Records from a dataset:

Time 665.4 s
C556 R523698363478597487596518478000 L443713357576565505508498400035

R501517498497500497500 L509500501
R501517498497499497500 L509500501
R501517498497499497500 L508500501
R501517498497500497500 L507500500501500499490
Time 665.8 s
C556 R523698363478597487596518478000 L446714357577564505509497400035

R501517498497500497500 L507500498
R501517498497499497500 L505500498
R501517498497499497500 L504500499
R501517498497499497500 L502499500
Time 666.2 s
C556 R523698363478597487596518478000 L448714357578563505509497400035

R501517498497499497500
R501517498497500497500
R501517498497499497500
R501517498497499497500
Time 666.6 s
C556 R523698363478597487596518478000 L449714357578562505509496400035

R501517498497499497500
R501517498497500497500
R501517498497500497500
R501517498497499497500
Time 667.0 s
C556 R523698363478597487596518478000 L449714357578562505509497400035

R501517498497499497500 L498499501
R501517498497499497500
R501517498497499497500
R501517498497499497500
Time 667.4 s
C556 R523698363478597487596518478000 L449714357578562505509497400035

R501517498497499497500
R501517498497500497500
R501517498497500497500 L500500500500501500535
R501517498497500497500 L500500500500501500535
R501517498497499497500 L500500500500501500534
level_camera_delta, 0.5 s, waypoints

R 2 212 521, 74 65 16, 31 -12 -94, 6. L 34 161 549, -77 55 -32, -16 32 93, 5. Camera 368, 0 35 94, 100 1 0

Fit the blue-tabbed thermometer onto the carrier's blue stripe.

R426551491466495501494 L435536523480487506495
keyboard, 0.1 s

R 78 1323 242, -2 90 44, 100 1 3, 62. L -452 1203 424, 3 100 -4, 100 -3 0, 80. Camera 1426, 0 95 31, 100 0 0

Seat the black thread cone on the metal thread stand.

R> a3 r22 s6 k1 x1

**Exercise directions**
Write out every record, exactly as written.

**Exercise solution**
Time 665.4 s
C556 R523698363478597487596518478000 L443713357576565505508498400035

R501517498497500497500 L509500501
R501517498497499497500 L509500501
R501517498497499497500 L508500501
R501517498497500497500 L507500500501500499490
Time 665.8 s
C556 R523698363478597487596518478000 L446714357577564505509497400035

R501517498497500497500 L507500498
R501517498497499497500 L505500498
R501517498497499497500 L504500499
R501517498497499497500 L502499500
Time 666.2 s
C556 R523698363478597487596518478000 L448714357578563505509497400035

R501517498497499497500
R501517498497500497500
R501517498497499497500
R501517498497499497500
Time 666.6 s
C556 R523698363478597487596518478000 L449714357578562505509496400035

R501517498497499497500
R501517498497500497500
R501517498497500497500
R501517498497499497500
Time 667.0 s
C556 R523698363478597487596518478000 L449714357578562505509497400035

R501517498497499497500 L498499501
R501517498497499497500
R501517498497499497500
R501517498497499497500
Time 667.4 s
C556 R523698363478597487596518478000 L449714357578562505509497400035

R501517498497499497500
R501517498497500497500
R501517498497500497500 L500500500500501500535
R501517498497500497500 L500500500500501500535
R501517498497499497500 L500500500500501500534
level_camera_delta, 0.5 s, waypoints

R 2 212 521, 74 65 16, 31 -12 -94, 6. L 34 161 549, -77 55 -32, -16 32 93, 5. Camera 368, 0 35 94, 100 1 0

Fit the blue-tabbed thermometer onto the carrier's blue stripe.

R426551491466495501494 L435536523480487506495
keyboard, 0.1 s

R 78 1323 242, -2 90 44, 100 1 3, 62. L -452 1203 424, 3 100 -4, 100 -3 0, 80. Camera 1426, 0 95 31, 100 0 0

Seat the black thread cone on the metal thread stand.

R> a3 r22 s6 k1 x1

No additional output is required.